EM-652 (SCH 57068) is a new orally active antiestrogen that demonstrates pure antagonistic effects in the mammary gland and endometrium. In vivo studies have shown that EM-652 is primarily glucuronidated at the 7-hydroxy position in rats and that the metabolite is present in the plasma of female monkeys and human subjects after EM-800 (SCH 57050) or EM-652.HCl oral administration. Using hepatic microsomes from rat, monkey, and human, the formation of two EM-652 monoglucuronides at positions 4' and 7 was demonstrated by a liquid chromatographic tandem mass spectrometric method.
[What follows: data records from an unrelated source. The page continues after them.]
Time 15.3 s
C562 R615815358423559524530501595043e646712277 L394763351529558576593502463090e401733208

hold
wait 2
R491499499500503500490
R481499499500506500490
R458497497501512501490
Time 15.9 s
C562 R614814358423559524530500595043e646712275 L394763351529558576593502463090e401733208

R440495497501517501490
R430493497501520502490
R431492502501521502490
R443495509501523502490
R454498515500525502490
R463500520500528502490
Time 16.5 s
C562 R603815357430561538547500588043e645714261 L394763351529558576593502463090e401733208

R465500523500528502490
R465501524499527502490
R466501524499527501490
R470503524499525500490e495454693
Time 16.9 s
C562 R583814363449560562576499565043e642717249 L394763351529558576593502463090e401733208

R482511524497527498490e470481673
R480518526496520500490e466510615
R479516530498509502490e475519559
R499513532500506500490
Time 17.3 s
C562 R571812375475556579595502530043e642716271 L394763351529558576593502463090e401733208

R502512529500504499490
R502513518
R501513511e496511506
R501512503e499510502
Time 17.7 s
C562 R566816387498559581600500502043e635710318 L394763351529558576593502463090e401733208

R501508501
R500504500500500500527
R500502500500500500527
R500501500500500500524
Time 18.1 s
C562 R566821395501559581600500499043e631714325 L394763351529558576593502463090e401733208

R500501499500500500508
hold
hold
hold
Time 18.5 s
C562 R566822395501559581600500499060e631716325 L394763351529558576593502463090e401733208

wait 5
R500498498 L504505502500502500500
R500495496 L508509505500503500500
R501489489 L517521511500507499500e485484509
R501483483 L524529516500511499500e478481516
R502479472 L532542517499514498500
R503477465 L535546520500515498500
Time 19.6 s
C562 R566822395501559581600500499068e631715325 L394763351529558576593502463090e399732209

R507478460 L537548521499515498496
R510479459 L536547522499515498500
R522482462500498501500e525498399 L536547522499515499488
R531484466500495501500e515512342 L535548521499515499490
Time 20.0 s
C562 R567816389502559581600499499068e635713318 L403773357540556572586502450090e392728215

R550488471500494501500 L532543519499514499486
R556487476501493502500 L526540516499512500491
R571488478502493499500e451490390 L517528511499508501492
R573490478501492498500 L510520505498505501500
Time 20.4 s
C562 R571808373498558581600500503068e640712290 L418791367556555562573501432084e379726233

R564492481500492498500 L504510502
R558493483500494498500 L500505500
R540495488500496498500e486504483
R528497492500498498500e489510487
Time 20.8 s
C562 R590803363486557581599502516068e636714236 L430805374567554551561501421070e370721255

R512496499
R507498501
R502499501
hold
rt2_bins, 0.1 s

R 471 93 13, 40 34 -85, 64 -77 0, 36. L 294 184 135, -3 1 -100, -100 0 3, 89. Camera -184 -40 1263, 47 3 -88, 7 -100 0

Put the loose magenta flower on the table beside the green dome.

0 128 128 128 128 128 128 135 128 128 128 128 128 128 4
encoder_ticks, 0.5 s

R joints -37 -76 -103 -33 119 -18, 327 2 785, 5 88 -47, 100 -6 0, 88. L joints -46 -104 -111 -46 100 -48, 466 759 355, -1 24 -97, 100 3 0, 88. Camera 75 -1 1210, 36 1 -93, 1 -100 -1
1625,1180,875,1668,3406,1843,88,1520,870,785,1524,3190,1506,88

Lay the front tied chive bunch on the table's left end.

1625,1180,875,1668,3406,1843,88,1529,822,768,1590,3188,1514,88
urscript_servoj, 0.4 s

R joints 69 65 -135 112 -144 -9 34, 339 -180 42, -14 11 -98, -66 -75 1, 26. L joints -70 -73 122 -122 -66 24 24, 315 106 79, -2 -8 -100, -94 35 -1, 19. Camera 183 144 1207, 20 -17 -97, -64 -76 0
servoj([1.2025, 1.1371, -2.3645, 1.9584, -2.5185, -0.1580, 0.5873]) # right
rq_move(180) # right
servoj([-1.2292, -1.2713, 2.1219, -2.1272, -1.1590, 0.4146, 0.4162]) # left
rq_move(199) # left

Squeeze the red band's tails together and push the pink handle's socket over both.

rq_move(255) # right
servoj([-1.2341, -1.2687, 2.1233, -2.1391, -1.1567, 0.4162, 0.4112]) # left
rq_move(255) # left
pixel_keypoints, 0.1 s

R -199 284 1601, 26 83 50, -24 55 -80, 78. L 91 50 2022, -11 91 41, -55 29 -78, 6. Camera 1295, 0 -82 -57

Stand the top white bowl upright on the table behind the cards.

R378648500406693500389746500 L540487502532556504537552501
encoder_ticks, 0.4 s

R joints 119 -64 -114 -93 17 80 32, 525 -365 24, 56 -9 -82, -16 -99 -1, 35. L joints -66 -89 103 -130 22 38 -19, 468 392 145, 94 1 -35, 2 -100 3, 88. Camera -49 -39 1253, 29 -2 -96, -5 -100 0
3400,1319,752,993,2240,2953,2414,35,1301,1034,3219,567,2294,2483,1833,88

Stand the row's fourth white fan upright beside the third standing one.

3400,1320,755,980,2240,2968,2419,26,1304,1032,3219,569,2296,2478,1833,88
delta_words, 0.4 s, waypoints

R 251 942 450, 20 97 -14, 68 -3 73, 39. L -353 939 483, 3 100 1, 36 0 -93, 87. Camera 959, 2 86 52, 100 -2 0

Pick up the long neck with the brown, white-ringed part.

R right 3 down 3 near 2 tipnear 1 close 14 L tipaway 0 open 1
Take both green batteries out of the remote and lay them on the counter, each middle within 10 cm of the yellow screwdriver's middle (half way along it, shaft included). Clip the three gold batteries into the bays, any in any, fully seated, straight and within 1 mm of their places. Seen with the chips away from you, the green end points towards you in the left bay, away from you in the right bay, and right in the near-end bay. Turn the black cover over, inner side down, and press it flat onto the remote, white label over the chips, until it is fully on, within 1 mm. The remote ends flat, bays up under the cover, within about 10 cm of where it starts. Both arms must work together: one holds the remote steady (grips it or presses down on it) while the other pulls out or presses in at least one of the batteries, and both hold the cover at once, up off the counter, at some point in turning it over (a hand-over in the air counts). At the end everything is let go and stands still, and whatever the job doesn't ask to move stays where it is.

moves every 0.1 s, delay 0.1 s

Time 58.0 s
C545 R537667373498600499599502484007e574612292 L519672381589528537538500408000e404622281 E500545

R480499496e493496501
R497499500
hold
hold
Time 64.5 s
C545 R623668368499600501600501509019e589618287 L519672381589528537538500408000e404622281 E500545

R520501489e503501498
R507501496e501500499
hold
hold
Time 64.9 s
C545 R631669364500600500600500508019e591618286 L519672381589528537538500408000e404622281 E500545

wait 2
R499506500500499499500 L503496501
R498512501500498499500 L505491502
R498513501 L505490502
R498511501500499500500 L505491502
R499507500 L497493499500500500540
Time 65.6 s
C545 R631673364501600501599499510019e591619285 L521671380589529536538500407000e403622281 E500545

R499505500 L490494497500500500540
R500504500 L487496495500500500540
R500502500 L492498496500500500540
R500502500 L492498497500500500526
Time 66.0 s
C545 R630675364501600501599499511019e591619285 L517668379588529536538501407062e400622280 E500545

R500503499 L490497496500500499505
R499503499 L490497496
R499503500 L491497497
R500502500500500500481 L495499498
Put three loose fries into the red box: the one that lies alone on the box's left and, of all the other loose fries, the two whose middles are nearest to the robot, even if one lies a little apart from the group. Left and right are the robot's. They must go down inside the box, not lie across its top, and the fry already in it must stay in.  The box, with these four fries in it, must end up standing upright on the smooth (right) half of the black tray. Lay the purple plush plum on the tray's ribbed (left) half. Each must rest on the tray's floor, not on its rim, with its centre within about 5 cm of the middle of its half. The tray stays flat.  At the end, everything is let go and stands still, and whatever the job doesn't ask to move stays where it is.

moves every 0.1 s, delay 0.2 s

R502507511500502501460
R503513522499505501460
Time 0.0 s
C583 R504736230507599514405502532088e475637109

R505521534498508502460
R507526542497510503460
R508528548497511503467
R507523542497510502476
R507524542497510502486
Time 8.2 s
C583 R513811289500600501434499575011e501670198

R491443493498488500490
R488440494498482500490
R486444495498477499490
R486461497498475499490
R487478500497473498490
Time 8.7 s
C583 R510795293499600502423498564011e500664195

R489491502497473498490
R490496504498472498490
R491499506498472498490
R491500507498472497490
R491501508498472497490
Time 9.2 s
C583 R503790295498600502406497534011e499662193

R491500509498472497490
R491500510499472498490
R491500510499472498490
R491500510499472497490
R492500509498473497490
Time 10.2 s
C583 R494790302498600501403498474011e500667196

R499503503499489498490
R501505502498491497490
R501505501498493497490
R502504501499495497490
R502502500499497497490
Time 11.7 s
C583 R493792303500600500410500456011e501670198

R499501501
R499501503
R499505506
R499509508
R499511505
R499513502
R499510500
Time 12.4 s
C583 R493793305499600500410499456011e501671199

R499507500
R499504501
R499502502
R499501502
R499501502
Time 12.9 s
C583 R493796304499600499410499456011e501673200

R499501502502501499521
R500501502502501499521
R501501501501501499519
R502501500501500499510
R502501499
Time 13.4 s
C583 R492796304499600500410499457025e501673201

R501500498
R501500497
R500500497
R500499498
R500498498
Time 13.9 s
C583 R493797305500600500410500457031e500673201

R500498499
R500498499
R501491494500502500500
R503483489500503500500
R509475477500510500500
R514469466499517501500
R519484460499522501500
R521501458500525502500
Although no difference in EM-652 conjugation was observed between male and female monkey livers, an interindividual variation of hepatic EM-652 glucuronidation was shown with female human donors. Using microsome preparations from human embryonic kidney 293 cells stably expressing each of the 12 human and 11 monkey UGT enzymes cloned to date, the two EM-652-monoglucuronides were detected after incubation with microsomes containing human UGT1A1, UGT1A3, UGT1A8, UGT1A9, and monkey monUGT1A01, monUGT1A03, and monUGT1A09. Despite human UGT1A1 and monkey monUGT1A09 favored formation of EM-652-7-glucuronide, other active UGT1A enzymes formed both 4'- and 7-glucuronide derivatives in equal amounts. Kinetic analysis of EM-652 glucuronidation by these enzymes showed Michaelis constant (K(m)) values between 36 and 302 microM for EM-652-4'-glucuronide and 19 and 233 microM for EM-652-7-glucuronide. The present results demonstrate the importance of UGT1A isoforms, mainly UGT1A1, for EM-652 metabolism in humans.

Relative enzymatic activity, protein stability, and tissue distribution of human steroid-metabolizing UGT2B subfamily members.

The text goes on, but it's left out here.